LOCAILITY_ALIAS and related tables
CREATE VIEW ALIAS_LOCALITY_VIEW AS
SELECT Loc.locality_pid as locality_pid,
Loc.locality_name as locality_name,
Ste.state_abbreviation as state,
Loc.primary_postcode as postcode,
Loc_ALias.locality_alias_pid as alias_locality_pid,
Loc_Alias.name as alias_locality_name
from [LOCALITY_ALIAS] as Loc_Alias
inner JOIN [LOCALITY] as Loc
ON Loc.locality_pid = Loc_ALias.locality_pid
join [STATE] as Ste
on Loc_Alias.state_pid = Ste.state_pid
where locality_name = 'LYNEHAM'
order by locality_pid
locality_pid | locality_name | alias_locality_pid | alias_locality_name |
---|---|---|---|
ACT101 | LYNEHAM | 24780 | MITCHELL |
ACT101 | LYNEHAM | 428425 | CANBERRA CENTRAL |
Known Aliases are names that are in use but not officially recognised as the correct suburb name.

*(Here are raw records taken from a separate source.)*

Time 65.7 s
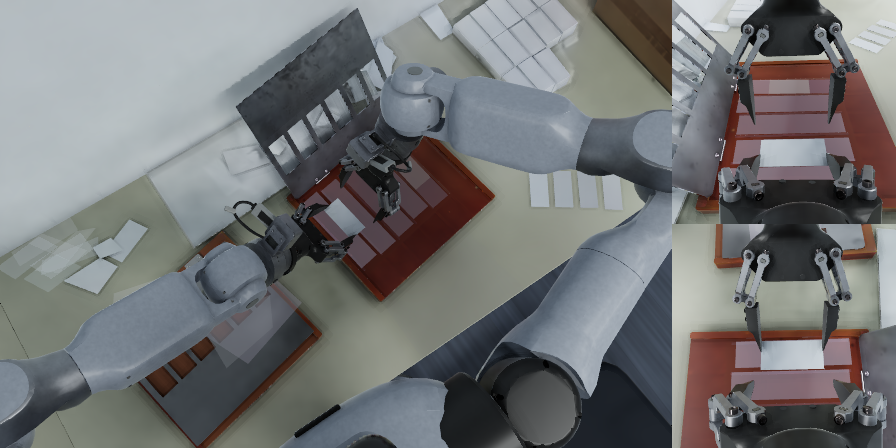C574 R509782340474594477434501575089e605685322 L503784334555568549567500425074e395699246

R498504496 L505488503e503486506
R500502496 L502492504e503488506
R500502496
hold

LOCALITY_NEIGHBOUR and related tables
CREATE VIEW NEIGHBOUR_LOCALITY_VIEW AS
SELECT Loc.locality_name as locality_name,
Loc_Neighbour.locality_pid as locality_pid,
Loc_Neighbour.locality_neighbour_pid as locality_neighbour_pid,
Loc_Neighbour.neighbour_locality_pid as neighbour_locality_pid
from [LOCALITY_NEIGHBOUR] as Loc_Neighbour
inner JOIN [LOCALITY] as Loc
ON Loc.locality_pid = Loc_Neighbour.neighbour_locality_pid
order by neighbour_locality_pid
CREATE VIEW NEIGHBOUR_LOCALITY_LIST_VIEW AS
SELECT NLoc.locality_neighbour_pid as locality_neighbour_pid,
NLoc.neighbour_locality_pid as std_neighbour_locality_pid,
NLoc.locality_name as std_locality_name,
NLoc.locality_pid as nbr_locality_pid,
Loc.locality_name as nbr_locality_name
from
[NEIGHBOUR_LOCALITY_VIEW] as NLoc
inner join [LOCALITY] as Loc on
Nloc.locality_pid = Loc.locality_pid
order by std_neighbour_locality_pid
locality_neighbour_pid | std_neighbour_locality_pid | std_locality_name | nbr_locality_pid | nbr_locality_name |
---|---|---|---|---|
258771 | ACT101 | LYNEHAM | ACT553 | KALEEN |
258829 | ACT101 | LYNEHAM | ACT701 | MITCHELL |
258862 | ACT101 | LYNEHAM | ACT103 | O'CONNOR |
258949 | ACT101 | LYNEHAM | ACT125 | WATSON |
258986 | ACT101 | LYNEHAM | ACT914 | GUNGAHLIN |
259187 | ACT101 | LYNEHAM | ACT106 | BRADDON |
259193 | ACT101 | LYNEHAM | ACT555 | BRUCE |
259266 | ACT101 | LYNEHAM | ACT102 | DICKSON |
259407 | ACT101 | LYNEHAM | ACT124 | DOWNER |
259474 | ACT101 | LYNEHAM | ACT105 | TURNER |
If the person providing the address prefers a different or better suburn to used for their mail deliveries other than the rela suburb this list can narrow down what the corrected addres should be recorded.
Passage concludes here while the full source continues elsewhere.